Let us accept the von Neumann cardinal assignment for this question. Furthermore, given a cardinal number $\kappa$, let us write $2^\kappa$ for the unique cardinal number isomorphic to the powerset of $\kappa$ (so in particular, we're doing cardinal exponentiation, not ordinal).
Also, write $C$ for the subclass of the ordinals consisting of all cardinal numbers. Then we have the following observation. $$\forall \kappa \in C :\mathrm{ord}(\kappa \cap C) \leq \kappa.$$
Question. Does ZFC prove the following? For all $\kappa \in C$, the following are equivalent.
- $\mathrm{ord}(\kappa \cap C) = \kappa$
- $\kappa$ is weakly inaccessible
I think I have the backward direction. (Is it correct?)

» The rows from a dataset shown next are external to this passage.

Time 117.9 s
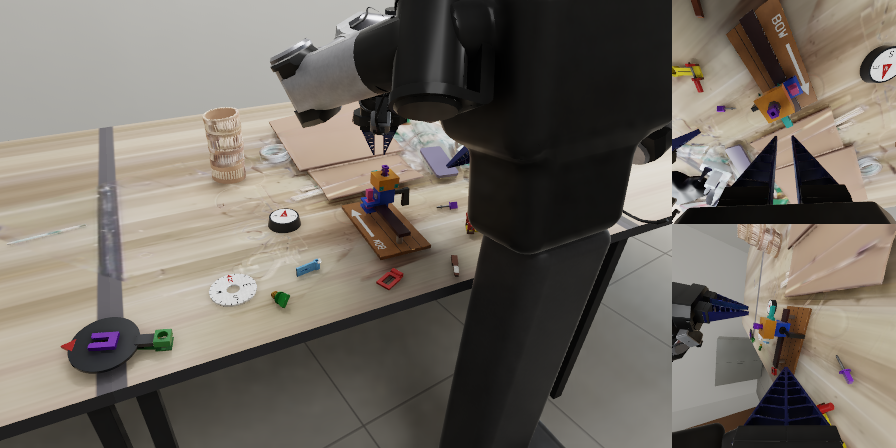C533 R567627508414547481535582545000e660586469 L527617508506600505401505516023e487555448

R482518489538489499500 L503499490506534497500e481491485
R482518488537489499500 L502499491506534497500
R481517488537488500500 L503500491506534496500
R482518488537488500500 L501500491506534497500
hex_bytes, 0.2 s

$(\leftarrow)$ Proof. Suppose $\kappa$ is a weakly inaccessible cardinal number. Then since $\kappa$ is a limit cardinal, hence $\kappa \cap C$ is cofinal in $\kappa$. Hence $|\kappa \cap C| = \kappa,$ since $\kappa$ is regular. Therefore $\mathrm{ord}(\kappa \cap C) \geq \kappa.$ Hence by the observation preceding the question, it follows that $\mathrm{ord}(\kappa \cap C) = \kappa.$
No, there are singular cardinals $\kappa$ such that $\kappa\cap C$ has order-type $\kappa$. The first such $\kappa$ is the supremum of the sequence (of length just $\omega$) defined inductively by $\xi(0)=\aleph_0$ and $\xi(n+1)=\aleph_{\xi(n)}$.